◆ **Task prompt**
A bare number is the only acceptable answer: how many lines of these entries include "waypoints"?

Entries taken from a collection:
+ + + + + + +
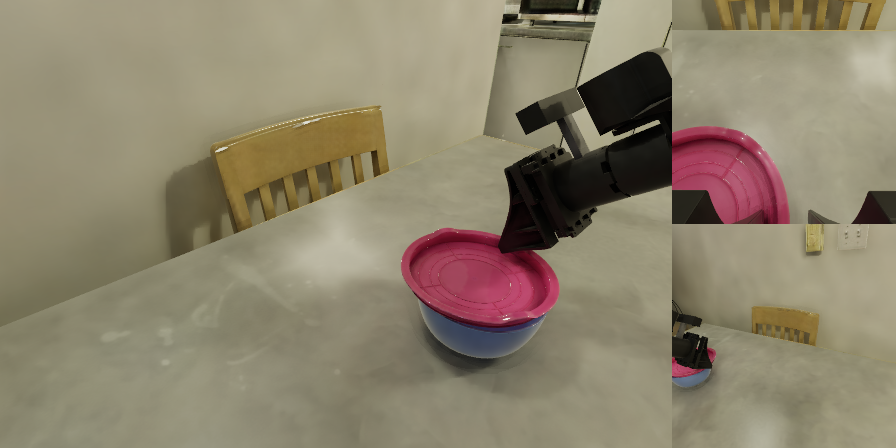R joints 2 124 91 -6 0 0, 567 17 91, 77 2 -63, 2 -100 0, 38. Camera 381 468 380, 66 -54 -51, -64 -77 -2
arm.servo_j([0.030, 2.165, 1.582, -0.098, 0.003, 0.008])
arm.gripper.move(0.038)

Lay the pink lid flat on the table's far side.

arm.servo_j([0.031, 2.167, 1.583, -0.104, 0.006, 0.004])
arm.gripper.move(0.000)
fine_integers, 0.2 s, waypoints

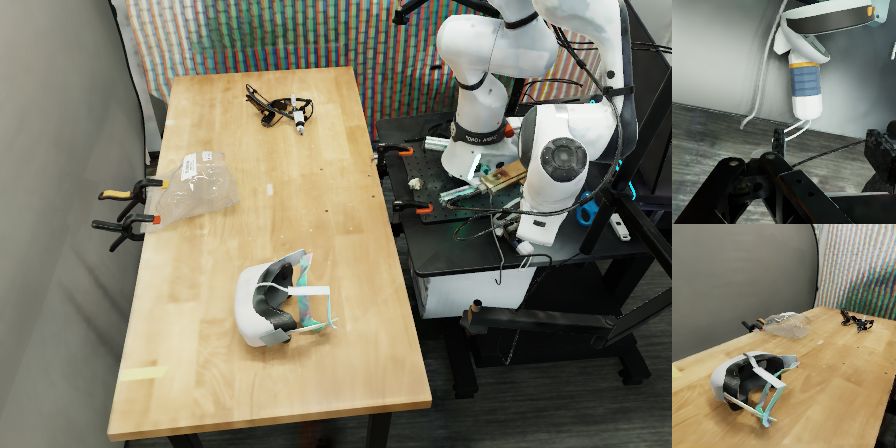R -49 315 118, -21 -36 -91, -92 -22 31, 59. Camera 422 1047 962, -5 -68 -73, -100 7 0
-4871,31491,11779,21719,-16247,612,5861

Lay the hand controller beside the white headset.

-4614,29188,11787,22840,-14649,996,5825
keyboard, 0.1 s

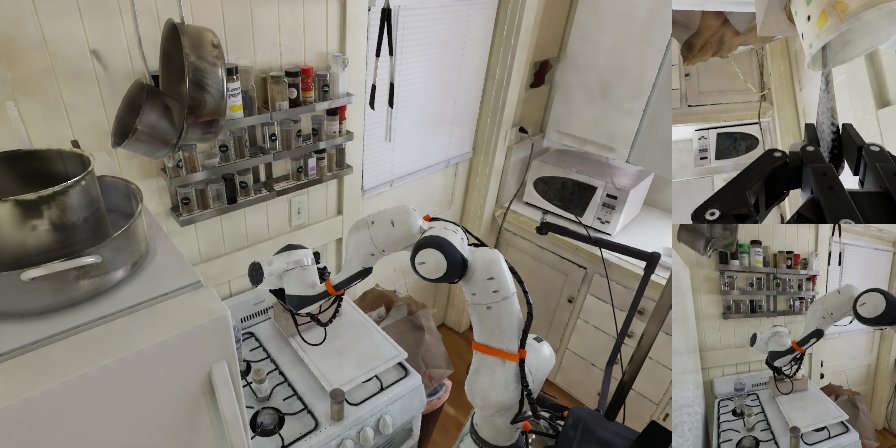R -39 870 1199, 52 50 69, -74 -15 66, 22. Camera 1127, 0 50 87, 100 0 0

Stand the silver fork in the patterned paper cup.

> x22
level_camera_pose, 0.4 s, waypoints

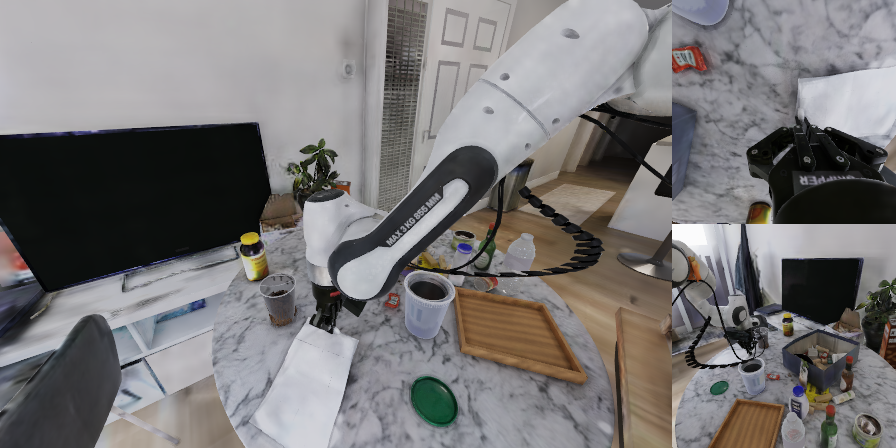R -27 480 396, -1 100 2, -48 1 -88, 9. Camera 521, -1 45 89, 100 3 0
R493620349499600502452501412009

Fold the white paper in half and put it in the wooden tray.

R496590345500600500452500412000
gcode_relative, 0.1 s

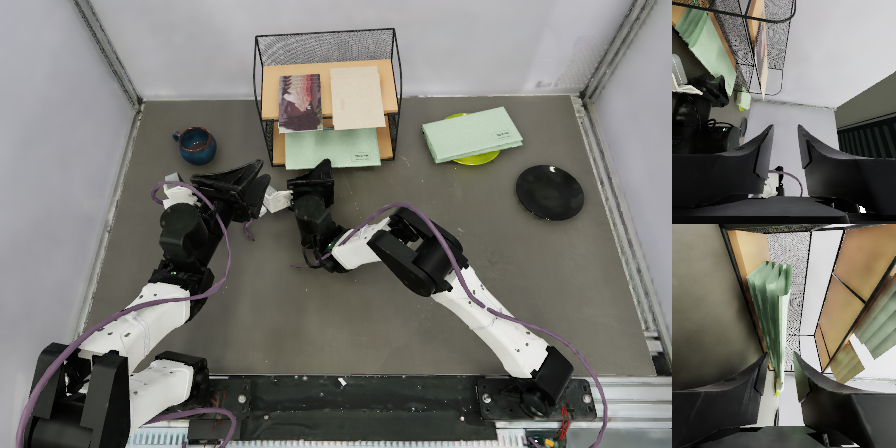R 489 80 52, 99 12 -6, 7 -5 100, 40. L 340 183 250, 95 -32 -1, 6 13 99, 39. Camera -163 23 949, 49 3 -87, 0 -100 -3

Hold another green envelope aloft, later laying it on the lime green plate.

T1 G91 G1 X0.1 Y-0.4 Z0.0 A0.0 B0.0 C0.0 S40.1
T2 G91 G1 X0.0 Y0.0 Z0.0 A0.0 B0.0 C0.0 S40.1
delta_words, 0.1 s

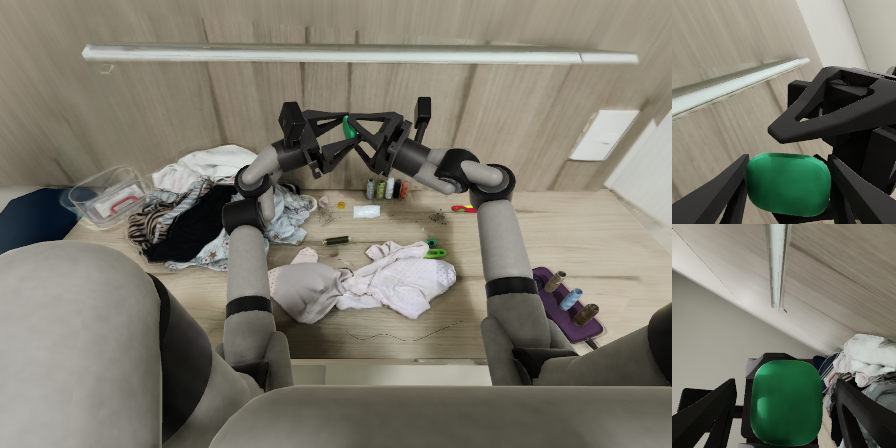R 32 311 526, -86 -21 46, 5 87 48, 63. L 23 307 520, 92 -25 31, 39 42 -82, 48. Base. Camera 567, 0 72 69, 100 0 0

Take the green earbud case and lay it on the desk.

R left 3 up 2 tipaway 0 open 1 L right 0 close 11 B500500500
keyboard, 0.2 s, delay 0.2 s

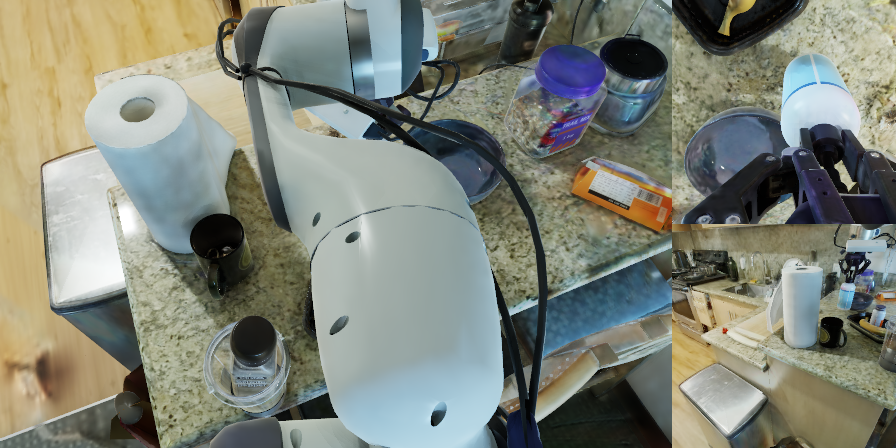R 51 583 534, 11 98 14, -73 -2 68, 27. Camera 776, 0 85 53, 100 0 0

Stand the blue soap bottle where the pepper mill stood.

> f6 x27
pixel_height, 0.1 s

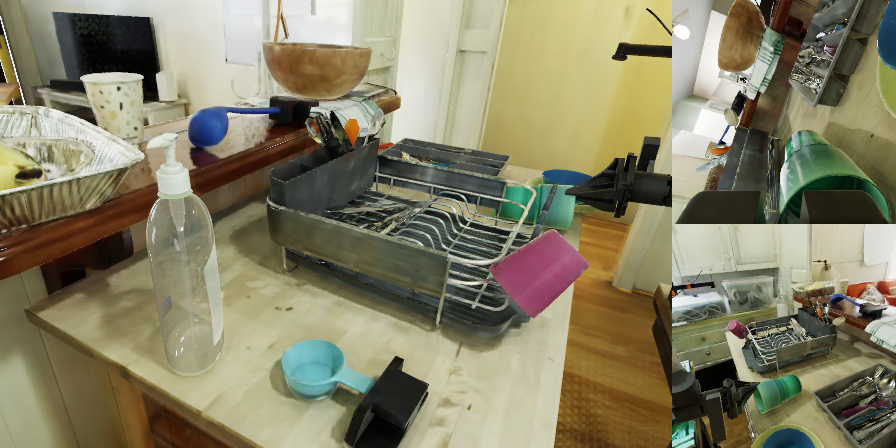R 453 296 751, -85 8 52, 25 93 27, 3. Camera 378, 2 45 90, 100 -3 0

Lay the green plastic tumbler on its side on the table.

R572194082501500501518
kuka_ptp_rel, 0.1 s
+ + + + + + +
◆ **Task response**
2